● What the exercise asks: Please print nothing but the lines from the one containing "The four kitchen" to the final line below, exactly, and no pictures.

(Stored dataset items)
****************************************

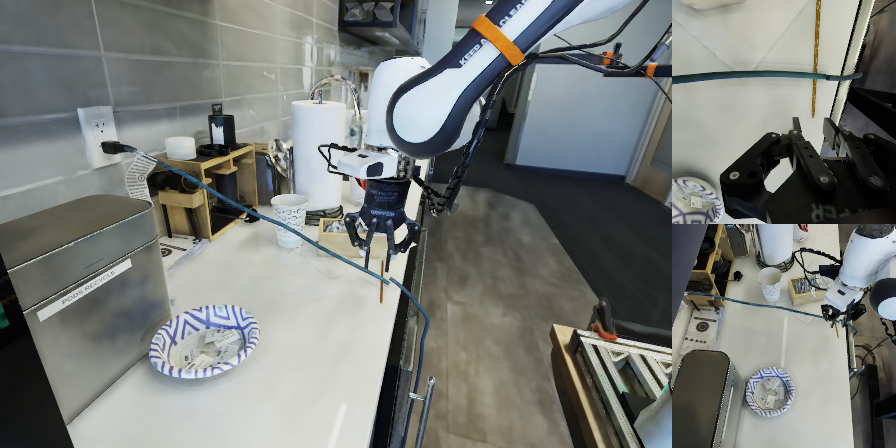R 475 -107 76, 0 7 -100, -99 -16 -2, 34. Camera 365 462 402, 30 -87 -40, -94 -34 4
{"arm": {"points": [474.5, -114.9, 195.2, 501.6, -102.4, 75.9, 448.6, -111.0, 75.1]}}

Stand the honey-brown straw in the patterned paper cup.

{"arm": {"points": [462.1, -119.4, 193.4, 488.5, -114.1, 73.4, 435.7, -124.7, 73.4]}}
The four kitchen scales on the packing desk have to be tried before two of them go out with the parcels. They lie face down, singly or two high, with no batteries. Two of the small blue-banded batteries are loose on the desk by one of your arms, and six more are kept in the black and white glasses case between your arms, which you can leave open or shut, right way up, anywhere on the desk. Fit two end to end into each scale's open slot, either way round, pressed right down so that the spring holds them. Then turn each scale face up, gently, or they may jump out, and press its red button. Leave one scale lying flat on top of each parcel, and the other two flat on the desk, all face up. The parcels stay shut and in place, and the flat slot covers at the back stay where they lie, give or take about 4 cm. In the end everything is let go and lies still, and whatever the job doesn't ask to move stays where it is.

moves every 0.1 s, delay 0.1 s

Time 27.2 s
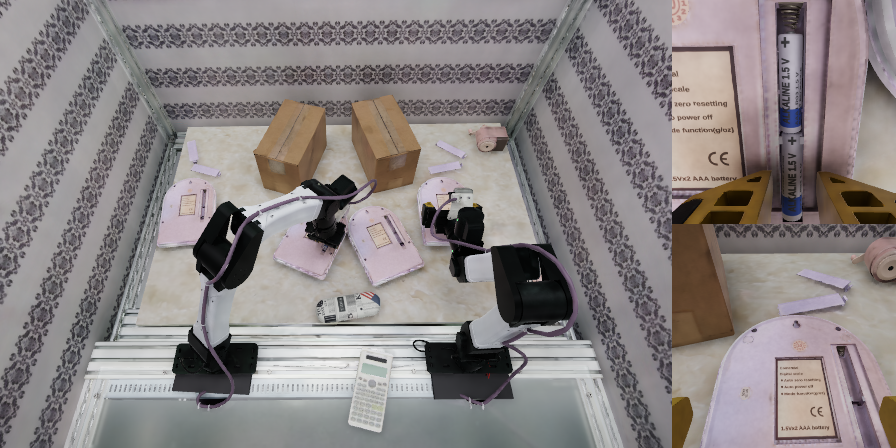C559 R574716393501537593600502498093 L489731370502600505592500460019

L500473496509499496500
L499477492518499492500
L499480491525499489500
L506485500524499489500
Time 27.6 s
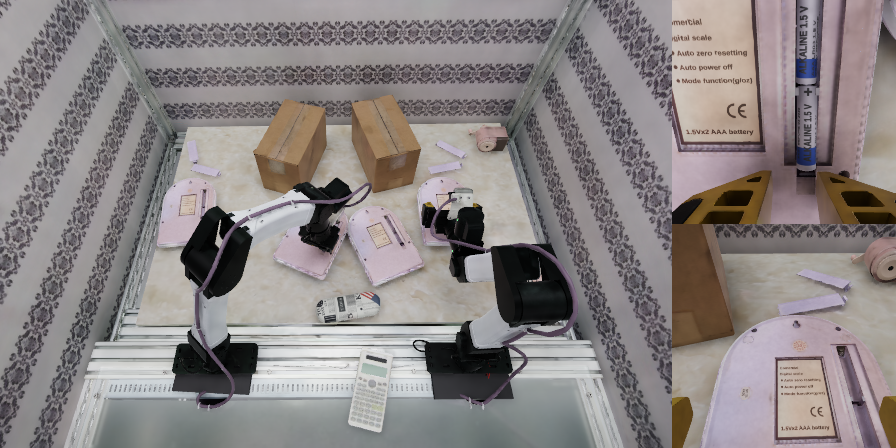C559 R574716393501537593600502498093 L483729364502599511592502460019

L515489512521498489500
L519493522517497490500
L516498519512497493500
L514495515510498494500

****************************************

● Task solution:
The four kitchen scales on the packing desk have to be tried before two of them go out with the parcels. They lie face down, singly or two high, with no batteries. Two of the small blue-banded batteries are loose on the desk by one of your arms, and six more are kept in the black and white glasses case between your arms, which you can leave open or shut, right way up, anywhere on the desk. Fit two end to end into each scale's open slot, either way round, pressed right down so that the spring holds them. Then turn each scale face up, gently, or they may jump out, and press its red button. Leave one scale lying flat on top of each parcel, and the other two flat on the desk, all face up. The parcels stay shut and in place, and the flat slot covers at the back stay where they lie, give or take about 4 cm. In the end everything is let go and lies still, and whatever the job doesn't ask to move stays where it is.

moves every 0.1 s, delay 0.1 s

Time 27.2 s
C559 R574716393501537593600502498093 L489731370502600505592500460019

L500473496509499496500
L499477492518499492500
L499480491525499489500
L506485500524499489500
Time 27.6 s
C559 R574716393501537593600502498093 L483729364502599511592502460019

L515489512521498489500
L519493522517497490500
L516498519512497493500
L514495515510498494500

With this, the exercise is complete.